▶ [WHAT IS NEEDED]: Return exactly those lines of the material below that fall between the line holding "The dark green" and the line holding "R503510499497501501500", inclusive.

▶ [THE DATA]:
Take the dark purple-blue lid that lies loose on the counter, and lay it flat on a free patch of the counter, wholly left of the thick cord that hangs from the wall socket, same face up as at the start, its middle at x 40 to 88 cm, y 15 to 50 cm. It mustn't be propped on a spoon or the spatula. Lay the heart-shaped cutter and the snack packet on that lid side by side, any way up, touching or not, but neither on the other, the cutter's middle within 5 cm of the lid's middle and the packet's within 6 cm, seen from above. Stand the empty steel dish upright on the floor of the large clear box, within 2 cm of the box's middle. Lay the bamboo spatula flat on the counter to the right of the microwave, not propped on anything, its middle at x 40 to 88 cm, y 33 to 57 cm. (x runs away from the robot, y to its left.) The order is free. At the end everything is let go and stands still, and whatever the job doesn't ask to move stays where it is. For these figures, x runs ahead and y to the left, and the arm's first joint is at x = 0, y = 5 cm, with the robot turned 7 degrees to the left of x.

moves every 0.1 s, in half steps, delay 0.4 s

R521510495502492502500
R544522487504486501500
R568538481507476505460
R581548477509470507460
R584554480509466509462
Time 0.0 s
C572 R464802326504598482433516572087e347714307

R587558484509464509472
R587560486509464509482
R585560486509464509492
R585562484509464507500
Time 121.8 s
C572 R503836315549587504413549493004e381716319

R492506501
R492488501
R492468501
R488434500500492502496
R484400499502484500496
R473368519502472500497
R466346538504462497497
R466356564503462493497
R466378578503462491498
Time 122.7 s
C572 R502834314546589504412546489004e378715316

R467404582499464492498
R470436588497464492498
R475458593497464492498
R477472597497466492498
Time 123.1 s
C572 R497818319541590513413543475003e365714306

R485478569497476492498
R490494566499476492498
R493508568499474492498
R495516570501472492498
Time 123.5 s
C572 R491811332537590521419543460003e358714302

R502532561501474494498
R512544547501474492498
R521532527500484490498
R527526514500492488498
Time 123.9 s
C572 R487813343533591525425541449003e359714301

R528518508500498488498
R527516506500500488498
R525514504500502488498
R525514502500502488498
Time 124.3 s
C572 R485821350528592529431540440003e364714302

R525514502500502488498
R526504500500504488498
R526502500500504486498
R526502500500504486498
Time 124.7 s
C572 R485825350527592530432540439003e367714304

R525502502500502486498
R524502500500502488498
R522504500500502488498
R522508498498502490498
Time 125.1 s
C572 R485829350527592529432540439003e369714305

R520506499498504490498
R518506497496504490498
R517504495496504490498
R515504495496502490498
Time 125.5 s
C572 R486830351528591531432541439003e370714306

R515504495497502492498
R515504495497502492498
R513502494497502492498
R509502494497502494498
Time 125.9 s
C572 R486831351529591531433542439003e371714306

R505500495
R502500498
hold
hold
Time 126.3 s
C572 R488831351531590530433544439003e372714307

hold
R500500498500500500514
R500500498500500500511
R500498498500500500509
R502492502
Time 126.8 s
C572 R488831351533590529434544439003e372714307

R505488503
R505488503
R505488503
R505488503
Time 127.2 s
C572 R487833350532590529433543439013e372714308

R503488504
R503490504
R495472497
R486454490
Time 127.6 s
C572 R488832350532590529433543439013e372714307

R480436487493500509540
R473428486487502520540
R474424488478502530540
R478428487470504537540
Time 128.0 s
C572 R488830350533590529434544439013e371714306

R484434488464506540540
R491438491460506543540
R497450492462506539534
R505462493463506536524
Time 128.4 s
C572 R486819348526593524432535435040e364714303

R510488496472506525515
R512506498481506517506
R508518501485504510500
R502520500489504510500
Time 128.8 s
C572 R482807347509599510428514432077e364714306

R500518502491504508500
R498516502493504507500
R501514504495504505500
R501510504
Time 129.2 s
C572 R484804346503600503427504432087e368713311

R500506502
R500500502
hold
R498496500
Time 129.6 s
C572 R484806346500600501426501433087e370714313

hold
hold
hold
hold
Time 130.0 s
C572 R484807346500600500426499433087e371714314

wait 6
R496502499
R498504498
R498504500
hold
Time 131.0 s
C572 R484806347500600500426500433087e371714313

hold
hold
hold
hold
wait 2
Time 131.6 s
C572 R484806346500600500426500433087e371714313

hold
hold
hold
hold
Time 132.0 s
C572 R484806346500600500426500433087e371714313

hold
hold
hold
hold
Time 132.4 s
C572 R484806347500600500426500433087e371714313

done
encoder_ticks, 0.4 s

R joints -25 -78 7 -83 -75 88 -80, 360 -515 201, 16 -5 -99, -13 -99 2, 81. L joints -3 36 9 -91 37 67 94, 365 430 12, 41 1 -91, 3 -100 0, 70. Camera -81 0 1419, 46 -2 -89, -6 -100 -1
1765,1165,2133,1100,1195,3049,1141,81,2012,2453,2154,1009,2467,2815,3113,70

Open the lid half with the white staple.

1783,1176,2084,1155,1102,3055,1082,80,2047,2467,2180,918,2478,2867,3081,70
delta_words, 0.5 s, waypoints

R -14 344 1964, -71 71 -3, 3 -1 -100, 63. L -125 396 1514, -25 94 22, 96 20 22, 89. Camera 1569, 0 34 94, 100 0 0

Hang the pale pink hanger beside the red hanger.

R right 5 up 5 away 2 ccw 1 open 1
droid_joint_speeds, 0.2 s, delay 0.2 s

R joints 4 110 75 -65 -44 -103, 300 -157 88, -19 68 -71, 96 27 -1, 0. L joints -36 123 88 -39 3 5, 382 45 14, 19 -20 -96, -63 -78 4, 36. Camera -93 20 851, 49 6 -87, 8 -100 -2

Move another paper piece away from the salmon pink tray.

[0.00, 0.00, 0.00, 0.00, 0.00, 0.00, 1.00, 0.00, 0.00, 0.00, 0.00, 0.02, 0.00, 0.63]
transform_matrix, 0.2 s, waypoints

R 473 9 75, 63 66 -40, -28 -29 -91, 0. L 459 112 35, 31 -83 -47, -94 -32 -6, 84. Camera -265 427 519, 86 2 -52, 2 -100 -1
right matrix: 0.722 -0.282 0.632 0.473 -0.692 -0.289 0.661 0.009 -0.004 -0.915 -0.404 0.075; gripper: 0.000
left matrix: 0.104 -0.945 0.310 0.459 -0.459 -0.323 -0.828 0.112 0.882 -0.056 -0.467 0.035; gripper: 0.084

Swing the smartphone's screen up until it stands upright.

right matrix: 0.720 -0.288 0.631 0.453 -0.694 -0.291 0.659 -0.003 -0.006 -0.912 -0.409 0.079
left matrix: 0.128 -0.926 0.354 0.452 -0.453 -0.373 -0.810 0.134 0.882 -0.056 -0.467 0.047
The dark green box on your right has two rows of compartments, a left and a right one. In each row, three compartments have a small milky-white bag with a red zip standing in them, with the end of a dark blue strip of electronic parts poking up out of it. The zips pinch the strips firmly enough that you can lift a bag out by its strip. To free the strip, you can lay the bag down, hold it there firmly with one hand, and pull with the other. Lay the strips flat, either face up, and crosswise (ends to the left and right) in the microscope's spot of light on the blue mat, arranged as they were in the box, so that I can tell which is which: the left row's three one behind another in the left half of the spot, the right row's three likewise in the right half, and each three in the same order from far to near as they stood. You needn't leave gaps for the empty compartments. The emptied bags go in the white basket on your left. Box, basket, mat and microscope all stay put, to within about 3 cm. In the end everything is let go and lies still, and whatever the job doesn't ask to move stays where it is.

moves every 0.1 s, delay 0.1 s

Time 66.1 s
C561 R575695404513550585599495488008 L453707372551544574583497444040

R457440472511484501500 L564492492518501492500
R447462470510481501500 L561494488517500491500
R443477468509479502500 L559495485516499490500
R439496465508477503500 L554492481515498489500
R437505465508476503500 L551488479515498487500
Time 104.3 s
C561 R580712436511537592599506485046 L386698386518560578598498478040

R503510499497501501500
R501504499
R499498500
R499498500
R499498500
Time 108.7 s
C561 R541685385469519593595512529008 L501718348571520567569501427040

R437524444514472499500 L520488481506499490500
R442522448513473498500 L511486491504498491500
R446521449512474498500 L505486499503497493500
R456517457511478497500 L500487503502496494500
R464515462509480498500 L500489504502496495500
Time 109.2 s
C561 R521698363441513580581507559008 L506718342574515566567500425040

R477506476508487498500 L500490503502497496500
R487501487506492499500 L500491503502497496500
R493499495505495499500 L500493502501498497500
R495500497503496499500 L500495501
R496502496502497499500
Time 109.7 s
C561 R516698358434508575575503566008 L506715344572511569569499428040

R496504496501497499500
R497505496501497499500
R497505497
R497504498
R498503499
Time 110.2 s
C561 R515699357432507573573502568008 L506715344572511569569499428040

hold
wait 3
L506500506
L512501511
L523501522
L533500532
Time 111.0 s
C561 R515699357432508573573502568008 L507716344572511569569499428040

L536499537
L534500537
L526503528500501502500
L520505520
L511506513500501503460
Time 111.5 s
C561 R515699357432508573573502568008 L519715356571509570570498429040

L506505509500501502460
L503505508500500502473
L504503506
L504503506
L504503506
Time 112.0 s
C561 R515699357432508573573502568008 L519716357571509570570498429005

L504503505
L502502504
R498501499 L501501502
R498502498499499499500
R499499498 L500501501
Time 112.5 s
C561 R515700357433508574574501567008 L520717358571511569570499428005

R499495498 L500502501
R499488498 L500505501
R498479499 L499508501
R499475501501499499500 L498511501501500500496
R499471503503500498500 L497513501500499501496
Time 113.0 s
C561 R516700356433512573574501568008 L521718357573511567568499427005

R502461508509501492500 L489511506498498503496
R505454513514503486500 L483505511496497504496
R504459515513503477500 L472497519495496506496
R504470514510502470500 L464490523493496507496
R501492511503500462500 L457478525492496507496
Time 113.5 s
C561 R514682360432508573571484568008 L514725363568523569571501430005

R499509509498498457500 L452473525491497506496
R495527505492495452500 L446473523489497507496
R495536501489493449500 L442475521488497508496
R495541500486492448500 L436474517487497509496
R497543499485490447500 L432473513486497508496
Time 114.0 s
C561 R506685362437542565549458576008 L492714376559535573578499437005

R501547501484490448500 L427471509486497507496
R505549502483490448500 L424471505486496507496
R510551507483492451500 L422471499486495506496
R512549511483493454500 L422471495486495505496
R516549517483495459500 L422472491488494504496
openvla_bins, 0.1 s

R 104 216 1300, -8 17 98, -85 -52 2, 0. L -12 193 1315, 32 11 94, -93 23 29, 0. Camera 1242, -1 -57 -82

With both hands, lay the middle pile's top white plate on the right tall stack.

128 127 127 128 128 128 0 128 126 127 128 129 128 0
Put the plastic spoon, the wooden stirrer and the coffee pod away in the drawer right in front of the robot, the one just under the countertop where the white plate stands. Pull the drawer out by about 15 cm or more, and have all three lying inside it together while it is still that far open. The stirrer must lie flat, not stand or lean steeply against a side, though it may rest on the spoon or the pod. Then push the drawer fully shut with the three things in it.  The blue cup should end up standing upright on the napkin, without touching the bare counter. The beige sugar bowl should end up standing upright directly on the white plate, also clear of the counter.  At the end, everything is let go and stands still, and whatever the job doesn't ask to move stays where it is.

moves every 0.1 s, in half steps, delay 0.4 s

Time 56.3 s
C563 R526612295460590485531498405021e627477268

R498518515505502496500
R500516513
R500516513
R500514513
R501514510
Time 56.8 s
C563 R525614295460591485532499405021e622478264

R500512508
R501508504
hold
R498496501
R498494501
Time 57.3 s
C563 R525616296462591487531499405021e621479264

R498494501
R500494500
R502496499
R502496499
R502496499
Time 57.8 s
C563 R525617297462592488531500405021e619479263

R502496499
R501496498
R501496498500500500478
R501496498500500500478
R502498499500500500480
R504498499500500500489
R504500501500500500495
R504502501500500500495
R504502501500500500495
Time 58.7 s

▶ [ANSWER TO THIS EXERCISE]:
The dark green box on your right has two rows of compartments, a left and a right one. In each row, three compartments have a small milky-white bag with a red zip standing in them, with the end of a dark blue strip of electronic parts poking up out of it. The zips pinch the strips firmly enough that you can lift a bag out by its strip. To free the strip, you can lay the bag down, hold it there firmly with one hand, and pull with the other. Lay the strips flat, either face up, and crosswise (ends to the left and right) in the microscope's spot of light on the blue mat, arranged as they were in the box, so that I can tell which is which: the left row's three one behind another in the left half of the spot, the right row's three likewise in the right half, and each three in the same order from far to near as they stood. You needn't leave gaps for the empty compartments. The emptied bags go in the white basket on your left. Box, basket, mat and microscope all stay put, to within about 3 cm. In the end everything is let go and lies still, and whatever the job doesn't ask to move stays where it is.

moves every 0.1 s, delay 0.1 s

Time 66.1 s
C561 R575695404513550585599495488008 L453707372551544574583497444040

R457440472511484501500 L564492492518501492500
R447462470510481501500 L561494488517500491500
R443477468509479502500 L559495485516499490500
R439496465508477503500 L554492481515498489500
R437505465508476503500 L551488479515498487500
Time 104.3 s
C561 R580712436511537592599506485046 L386698386518560578598498478040

R503510499497501501500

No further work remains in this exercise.